A model for airflow quantity using multiple measurement tools and diagnostic procedures
This is a post about working with engineering data. Github here.
The more focused we are on a task, the more likely we are to think that our sample data is all there is. We may vaguely define our population and its parameters. But after a moment of pondering, we usually get back to work.
There are different ways of thinking about data. Usually, we think of nuts-and-bolts machine data as sample data.
This is pragmatic, but it leaves us at a loss for greater accuracy. This is an example about HVAC machines, which produce air. We can’t see air, but we can measure it.
Thinking like a Bayesian, I’m going to write up my model starting with the parameter I want to know, total_system_airflow. I’ll assume that it’s normally distributed due to being a function of many physical processes and laws.
The environment, whether you’re in a lab or uncontrolled setting, matters.

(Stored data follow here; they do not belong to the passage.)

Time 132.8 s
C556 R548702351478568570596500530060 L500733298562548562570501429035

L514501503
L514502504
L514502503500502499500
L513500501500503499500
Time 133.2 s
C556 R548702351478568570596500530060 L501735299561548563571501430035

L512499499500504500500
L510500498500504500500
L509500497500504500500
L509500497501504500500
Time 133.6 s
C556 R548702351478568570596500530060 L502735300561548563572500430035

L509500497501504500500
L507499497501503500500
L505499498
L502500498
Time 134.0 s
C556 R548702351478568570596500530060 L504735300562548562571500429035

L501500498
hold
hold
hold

The diagnostic tools have measurement error.
OK, I’ll backup. Anyway, here’s a workflow for figuring it all out.
We can’t measure total_system_airflow without introducing variance. There are lots of sources of variance, including that based on the measurement itself.

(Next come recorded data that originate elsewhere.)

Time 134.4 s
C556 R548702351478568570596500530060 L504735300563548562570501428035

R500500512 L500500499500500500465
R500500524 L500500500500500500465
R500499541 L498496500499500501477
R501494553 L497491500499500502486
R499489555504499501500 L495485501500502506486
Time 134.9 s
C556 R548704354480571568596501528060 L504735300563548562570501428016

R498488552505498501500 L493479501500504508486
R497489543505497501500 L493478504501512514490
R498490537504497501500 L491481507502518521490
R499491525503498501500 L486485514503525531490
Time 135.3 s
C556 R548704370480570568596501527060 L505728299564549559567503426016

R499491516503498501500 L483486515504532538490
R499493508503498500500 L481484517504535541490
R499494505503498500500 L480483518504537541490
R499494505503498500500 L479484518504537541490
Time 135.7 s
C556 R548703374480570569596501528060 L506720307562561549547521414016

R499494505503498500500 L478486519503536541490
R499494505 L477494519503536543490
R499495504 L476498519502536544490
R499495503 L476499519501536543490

We can introduce system-level variance by measuring different aspects of machine performance. This can be done using built-in diagnostic machines. These can be compared to system-external measurements.
Measuring machine performance at multiple levels (machine i in environment j) adds yet more uncertainty from the environment. Adding a varying-intercept term allows for testing in different environments.
I’m going to code my model up in Stan. Non-centered re-parameterization works best.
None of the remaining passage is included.